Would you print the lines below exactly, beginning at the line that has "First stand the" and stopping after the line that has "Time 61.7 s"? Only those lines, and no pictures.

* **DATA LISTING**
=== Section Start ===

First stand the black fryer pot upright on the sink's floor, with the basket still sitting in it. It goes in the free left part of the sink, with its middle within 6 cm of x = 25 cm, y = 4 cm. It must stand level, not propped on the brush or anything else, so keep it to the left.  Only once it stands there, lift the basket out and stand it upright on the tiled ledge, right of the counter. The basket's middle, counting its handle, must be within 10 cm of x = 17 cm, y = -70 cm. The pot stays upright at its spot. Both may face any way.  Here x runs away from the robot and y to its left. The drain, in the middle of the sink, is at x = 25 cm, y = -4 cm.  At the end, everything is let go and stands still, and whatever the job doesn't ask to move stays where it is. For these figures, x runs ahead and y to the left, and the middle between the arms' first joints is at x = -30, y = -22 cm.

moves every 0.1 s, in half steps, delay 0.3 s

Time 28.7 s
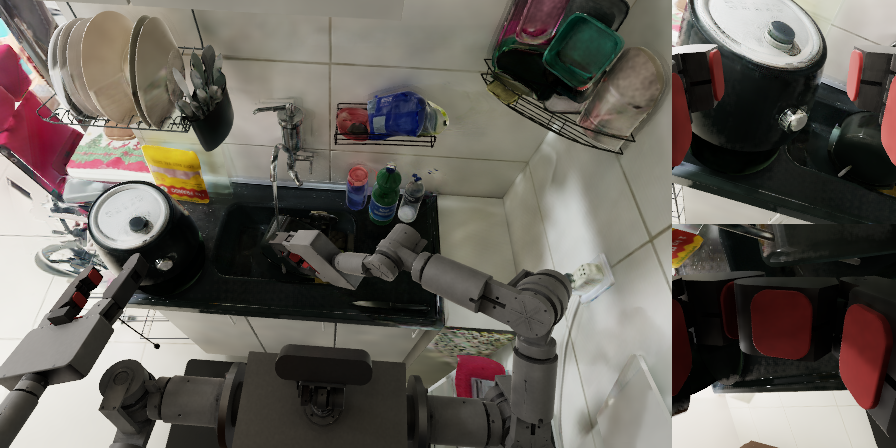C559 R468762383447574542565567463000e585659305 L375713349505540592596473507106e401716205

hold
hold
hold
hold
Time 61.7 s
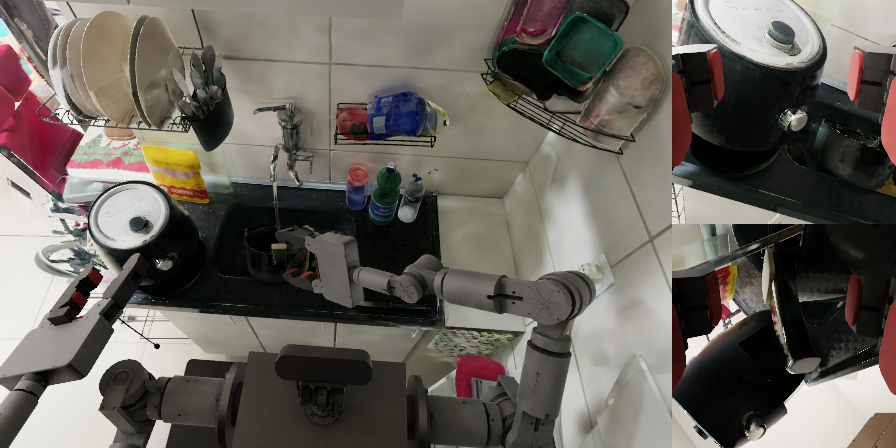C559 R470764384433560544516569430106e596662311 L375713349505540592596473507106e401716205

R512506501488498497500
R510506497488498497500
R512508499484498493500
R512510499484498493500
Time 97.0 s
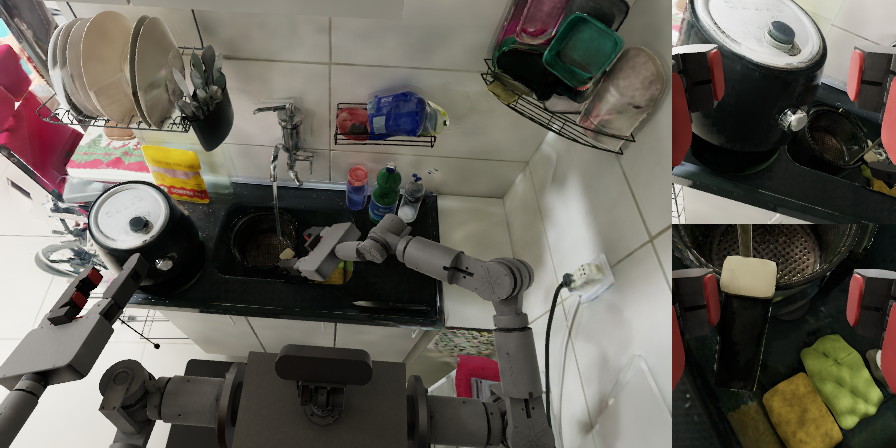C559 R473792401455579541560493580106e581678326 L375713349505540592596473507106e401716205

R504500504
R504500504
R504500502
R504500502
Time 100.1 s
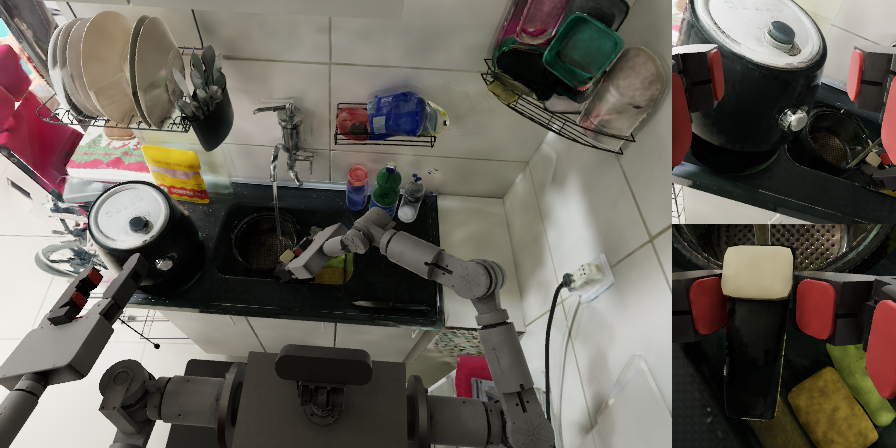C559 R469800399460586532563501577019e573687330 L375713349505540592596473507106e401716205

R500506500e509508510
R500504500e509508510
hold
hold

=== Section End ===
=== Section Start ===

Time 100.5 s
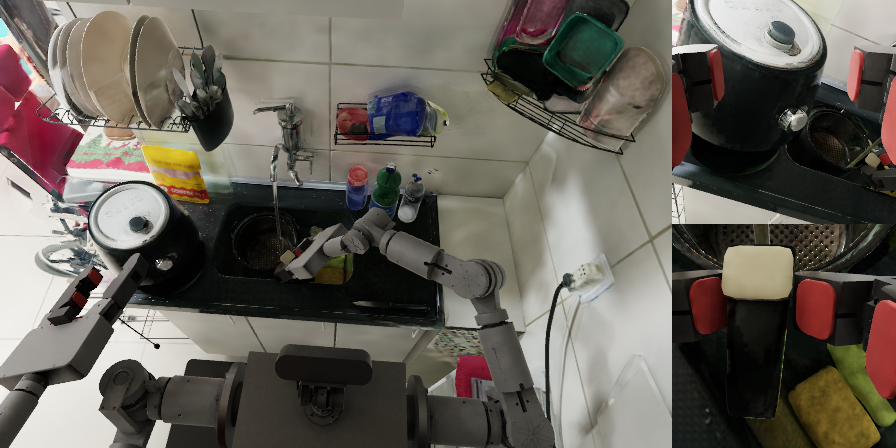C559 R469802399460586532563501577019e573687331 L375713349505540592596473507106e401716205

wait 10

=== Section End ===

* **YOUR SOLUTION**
First stand the black fryer pot upright on the sink's floor, with the basket still sitting in it. It goes in the free left part of the sink, with its middle within 6 cm of x = 25 cm, y = 4 cm. It must stand level, not propped on the brush or anything else, so keep it to the left.  Only once it stands there, lift the basket out and stand it upright on the tiled ledge, right of the counter. The basket's middle, counting its handle, must be within 10 cm of x = 17 cm, y = -70 cm. The pot stays upright at its spot. Both may face any way.  Here x runs away from the robot and y to its left. The drain, in the middle of the sink, is at x = 25 cm, y = -4 cm.  At the end, everything is let go and stands still, and whatever the job doesn't ask to move stays where it is. For these figures, x runs ahead and y to the left, and the middle between the arms' first joints is at x = -30, y = -22 cm.

moves every 0.1 s, in half steps, delay 0.3 s

Time 28.7 s
C559 R468762383447574542565567463000e585659305 L375713349505540592596473507106e401716205

hold
hold
hold
hold
Time 61.7 s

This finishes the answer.